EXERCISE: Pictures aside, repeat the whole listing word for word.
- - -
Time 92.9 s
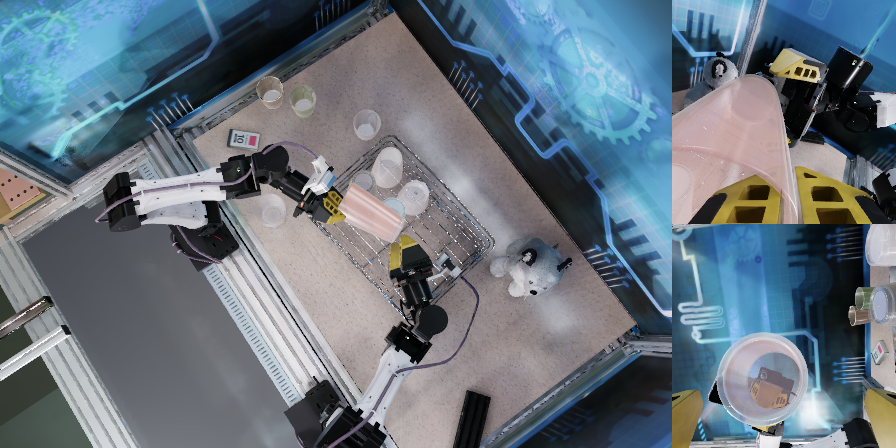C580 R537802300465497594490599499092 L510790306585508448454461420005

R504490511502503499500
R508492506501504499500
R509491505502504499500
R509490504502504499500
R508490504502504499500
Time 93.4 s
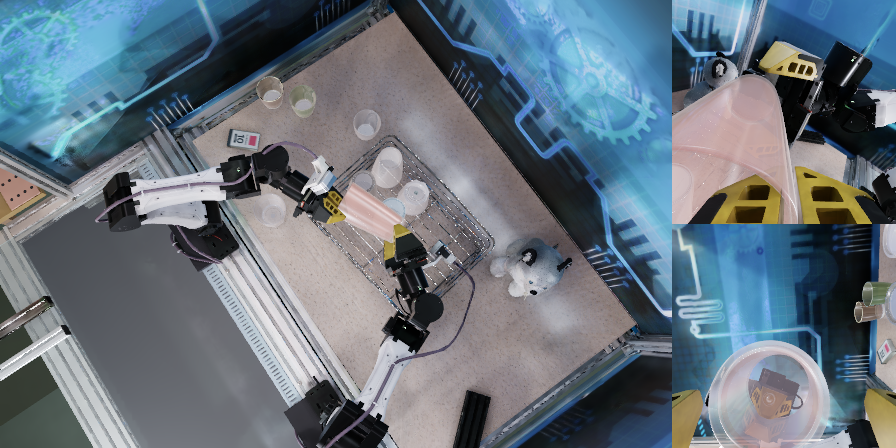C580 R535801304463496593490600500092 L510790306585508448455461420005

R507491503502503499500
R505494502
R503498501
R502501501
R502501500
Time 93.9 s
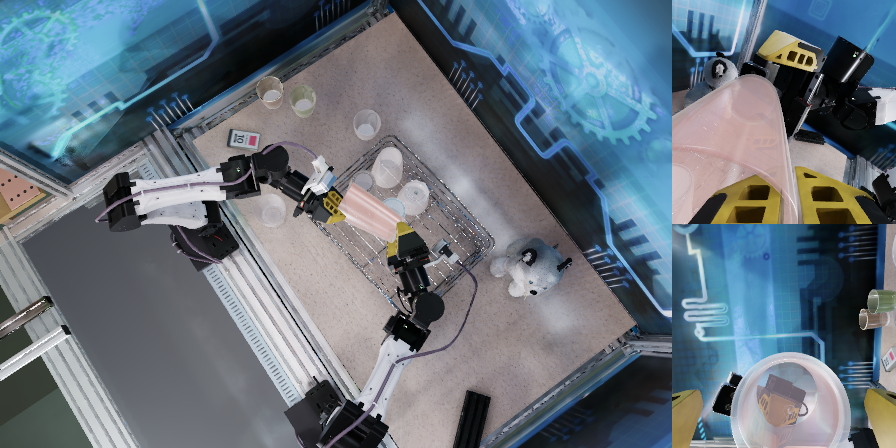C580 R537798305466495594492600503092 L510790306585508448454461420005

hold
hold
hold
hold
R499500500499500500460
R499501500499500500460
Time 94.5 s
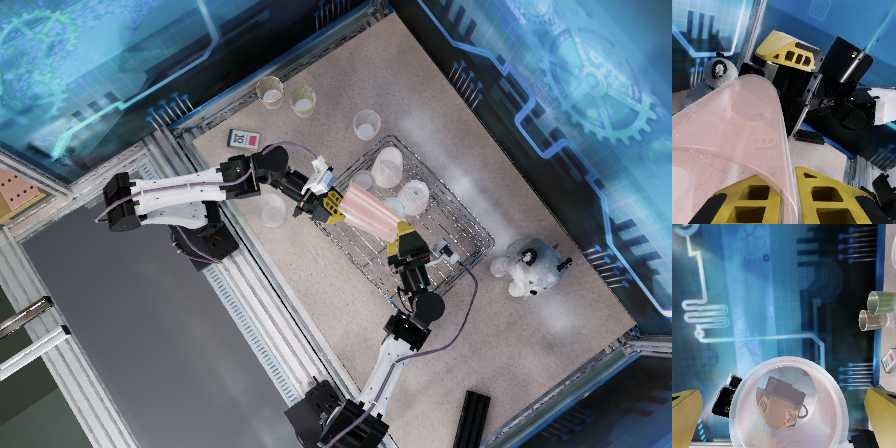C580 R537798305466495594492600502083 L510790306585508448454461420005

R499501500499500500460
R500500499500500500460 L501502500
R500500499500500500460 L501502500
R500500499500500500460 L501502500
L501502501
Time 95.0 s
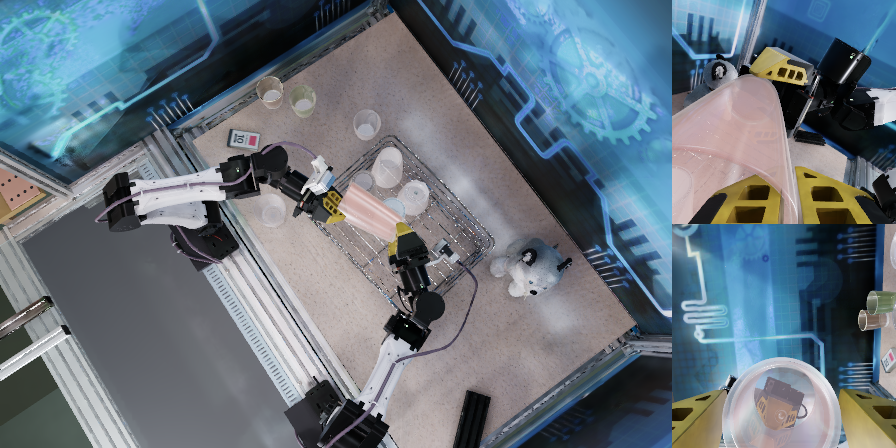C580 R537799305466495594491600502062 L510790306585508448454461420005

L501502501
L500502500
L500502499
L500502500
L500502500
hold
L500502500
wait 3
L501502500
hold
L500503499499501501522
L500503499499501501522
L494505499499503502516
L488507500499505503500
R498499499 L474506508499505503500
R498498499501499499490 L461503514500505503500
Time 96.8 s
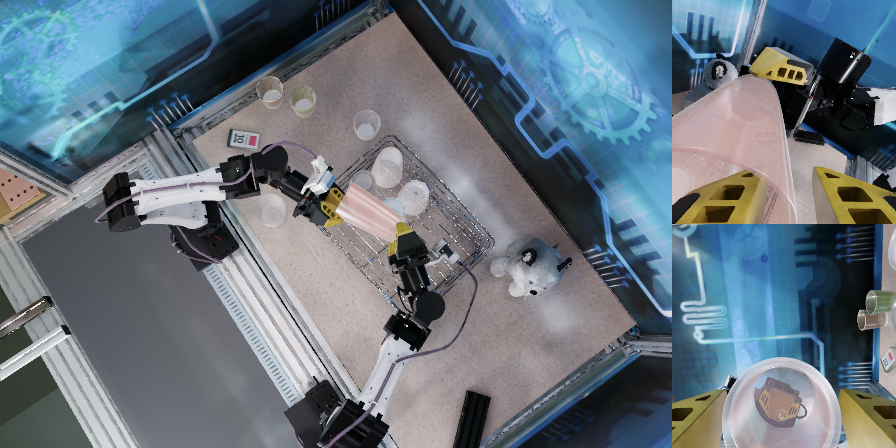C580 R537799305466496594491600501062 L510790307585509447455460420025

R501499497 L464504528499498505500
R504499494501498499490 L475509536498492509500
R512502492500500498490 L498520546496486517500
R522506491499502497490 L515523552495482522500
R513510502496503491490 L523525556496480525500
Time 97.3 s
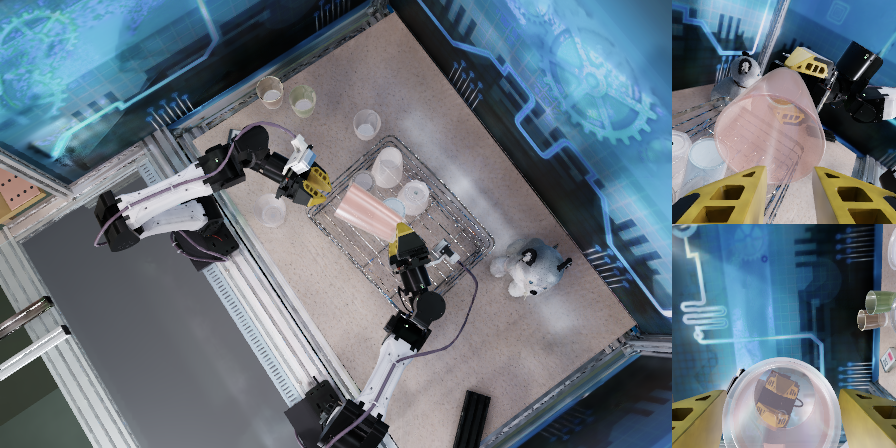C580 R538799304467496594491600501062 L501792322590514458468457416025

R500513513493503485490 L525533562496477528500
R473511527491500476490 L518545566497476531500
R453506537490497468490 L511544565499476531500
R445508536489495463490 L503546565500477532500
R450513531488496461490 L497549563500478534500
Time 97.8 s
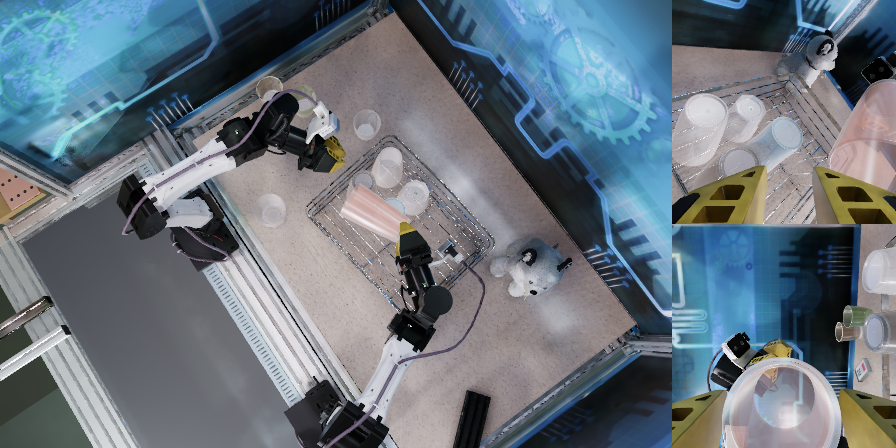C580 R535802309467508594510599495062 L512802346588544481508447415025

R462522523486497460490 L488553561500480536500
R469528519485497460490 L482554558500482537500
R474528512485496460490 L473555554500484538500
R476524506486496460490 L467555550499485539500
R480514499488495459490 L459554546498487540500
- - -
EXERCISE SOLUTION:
Time 92.9 s
C580 R537802300465497594490599499092 L510790306585508448454461420005

R504490511502503499500
R508492506501504499500
R509491505502504499500
R509490504502504499500
R508490504502504499500
Time 93.4 s
C580 R535801304463496593490600500092 L510790306585508448455461420005

R507491503502503499500
R505494502
R503498501
R502501501
R502501500
Time 93.9 s
C580 R537798305466495594492600503092 L510790306585508448454461420005

hold
hold
hold
hold
R499500500499500500460
R499501500499500500460
Time 94.5 s
C580 R537798305466495594492600502083 L510790306585508448454461420005

R499501500499500500460
R500500499500500500460 L501502500
R500500499500500500460 L501502500
R500500499500500500460 L501502500
L501502501
Time 95.0 s
C580 R537799305466495594491600502062 L510790306585508448454461420005

L501502501
L500502500
L500502499
L500502500
L500502500
hold
L500502500
wait 3
L501502500
hold
L500503499499501501522
L500503499499501501522
L494505499499503502516
L488507500499505503500
R498499499 L474506508499505503500
R498498499501499499490 L461503514500505503500
Time 96.8 s
C580 R537799305466496594491600501062 L510790307585509447455460420025

R501499497 L464504528499498505500
R504499494501498499490 L475509536498492509500
R512502492500500498490 L498520546496486517500
R522506491499502497490 L515523552495482522500
R513510502496503491490 L523525556496480525500
Time 97.3 s
C580 R538799304467496594491600501062 L501792322590514458468457416025

R500513513493503485490 L525533562496477528500
R473511527491500476490 L518545566497476531500
R453506537490497468490 L511544565499476531500
R445508536489495463490 L503546565500477532500
R450513531488496461490 L497549563500478534500
Time 97.8 s
C580 R535802309467508594510599495062 L512802346588544481508447415025

R462522523486497460490 L488553561500480536500
R469528519485497460490 L482554558500482537500
R474528512485496460490 L473555554500484538500
R476524506486496460490 L467555550499485539500
R480514499488495459490 L459554546498487540500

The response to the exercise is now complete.